The people behind that Aretha Franklin documentary are screening it for buyers in secret

Aux Features Film

A few days ago, we reported that Aretha Franklin had filed a lawsuit to prevent the release of Amazing Grace, a documentary about her that had apparently been cobbled together from footage that Sydney Pollack shot in the ‘70s. Franklin claims she never authorized the release of the footage, and therefore she—and the lawsuit—argue that it shouldn’t be released. Franklin and her team have also already successfully got Amazing Grace pulled from the Telluride, Toronto, and Chicago film festivals, which seemed to put any chance of it actually getting released in jeopardy.

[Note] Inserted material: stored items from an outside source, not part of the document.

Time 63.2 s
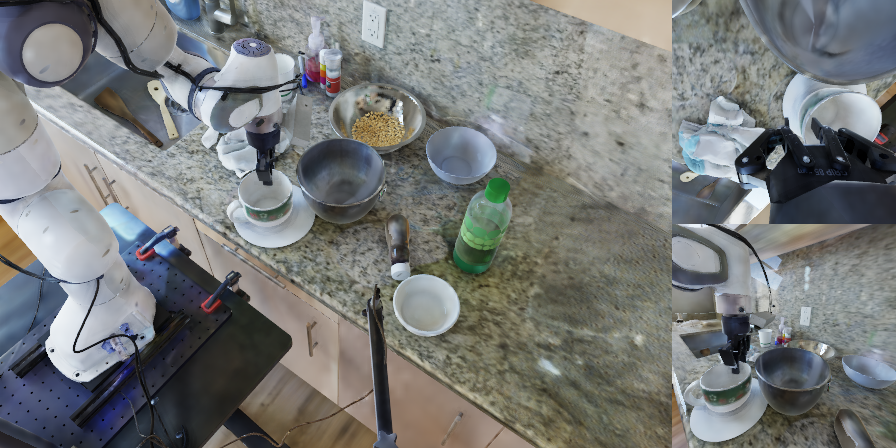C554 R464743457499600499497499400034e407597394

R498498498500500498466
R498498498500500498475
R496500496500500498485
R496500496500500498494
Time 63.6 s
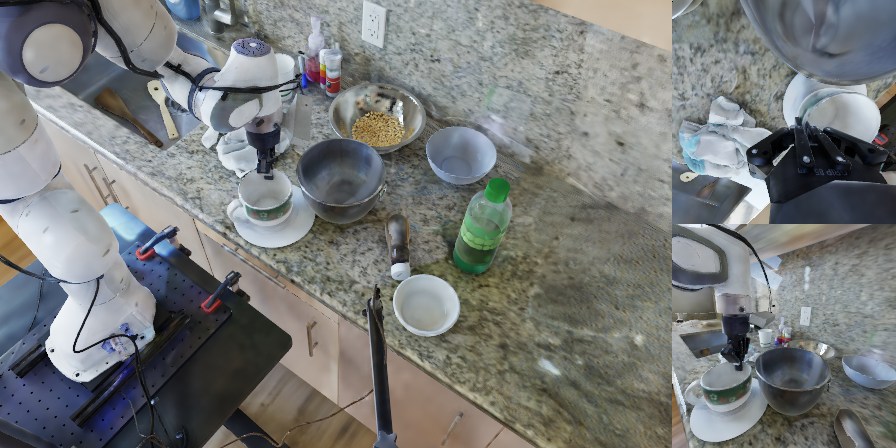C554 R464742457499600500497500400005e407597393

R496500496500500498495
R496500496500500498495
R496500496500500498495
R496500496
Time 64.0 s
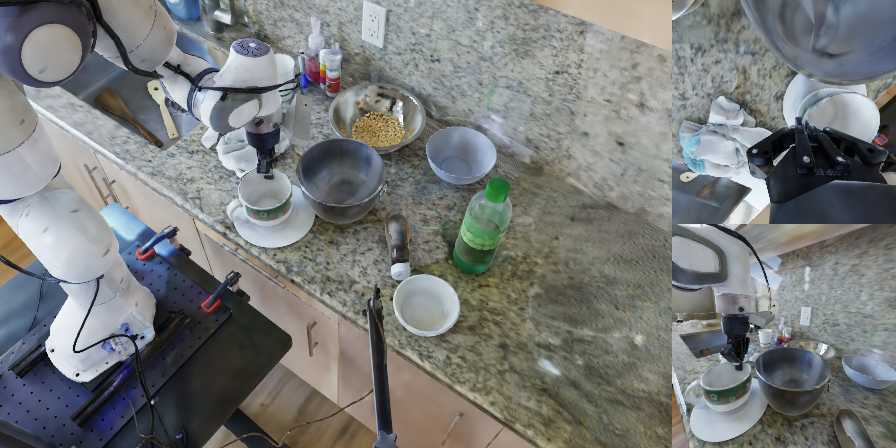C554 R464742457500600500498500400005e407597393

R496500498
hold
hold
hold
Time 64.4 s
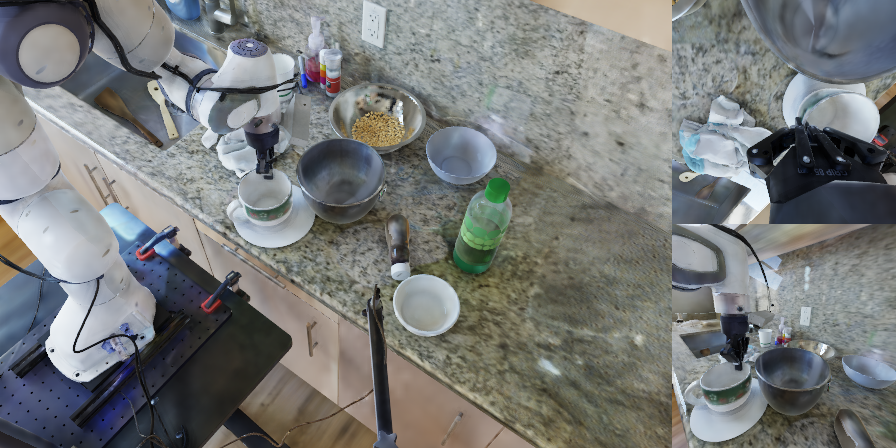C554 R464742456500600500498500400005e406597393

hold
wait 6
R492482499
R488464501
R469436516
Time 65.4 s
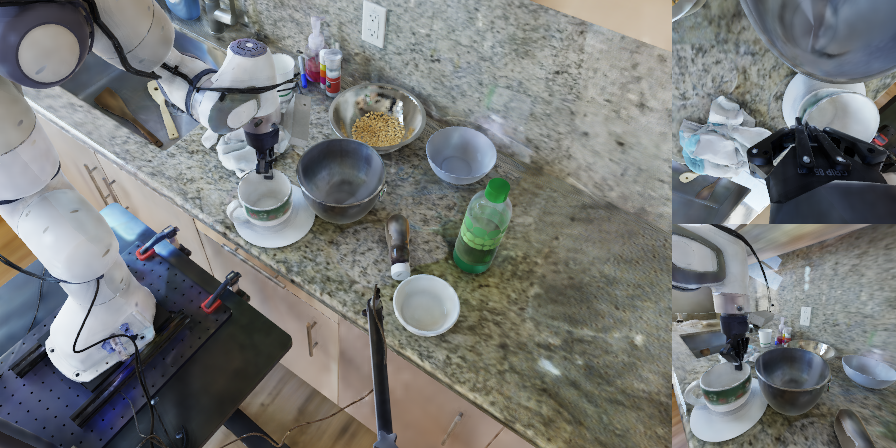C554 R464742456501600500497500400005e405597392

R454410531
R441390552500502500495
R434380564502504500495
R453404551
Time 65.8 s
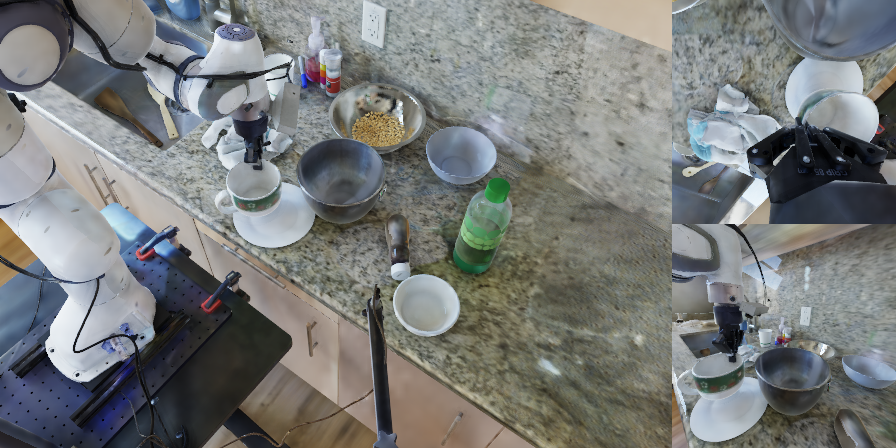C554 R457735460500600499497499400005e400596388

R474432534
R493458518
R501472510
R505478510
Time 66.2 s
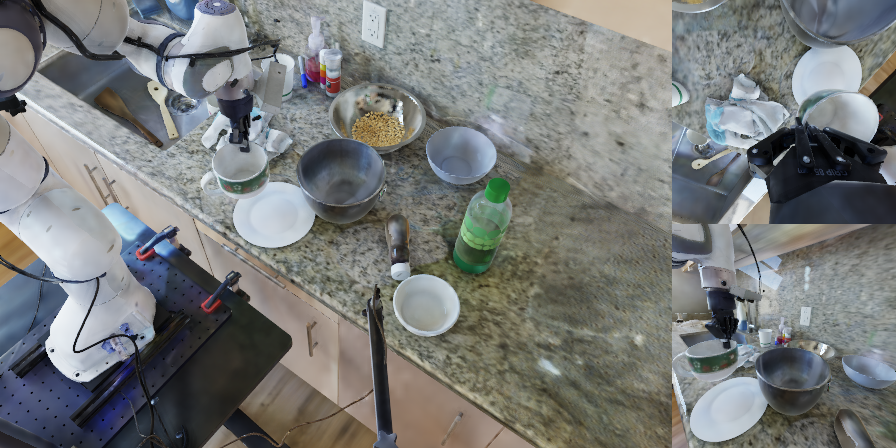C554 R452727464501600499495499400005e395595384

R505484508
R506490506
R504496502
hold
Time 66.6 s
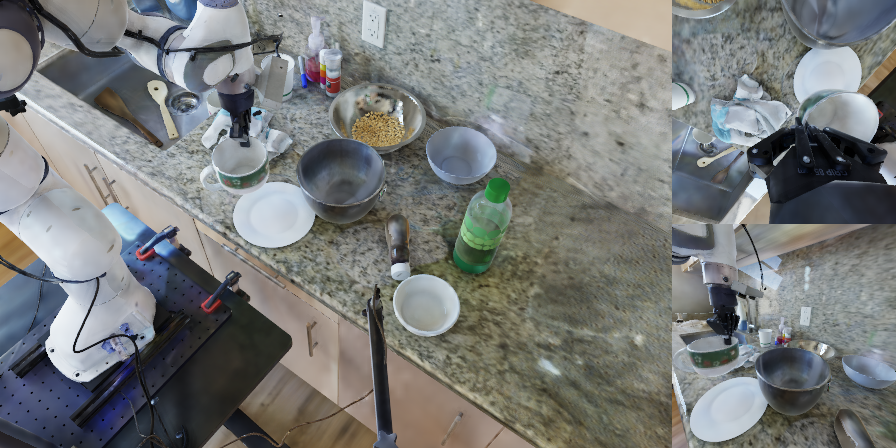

However, the filmmakers are apparently not letting all of this hold them back. According to Variety, a “private screening” of Amazing Grace that was “not associated with” the Toronto Film Festival was held this weekend for representatives from Lionsgate, IFC Films, The Weinstein Company, and a handful of other movie studios interested in picking up the documentary’s distribution rights. (We assume the screening took place in one of the filmmakers’ hotel rooms, with everybody crowded around a laptop screen.) Variety notes that the existence of this screening “shows that the producers are intent on getting Amazing Grace into theaters,” but the fact that it has this lawsuit hanging over its head will most likely scare one or two of the prospective buyers off. Whether or not any of these studios do take a bite on the film, we assume we won’t know until after the legal matters are figured out.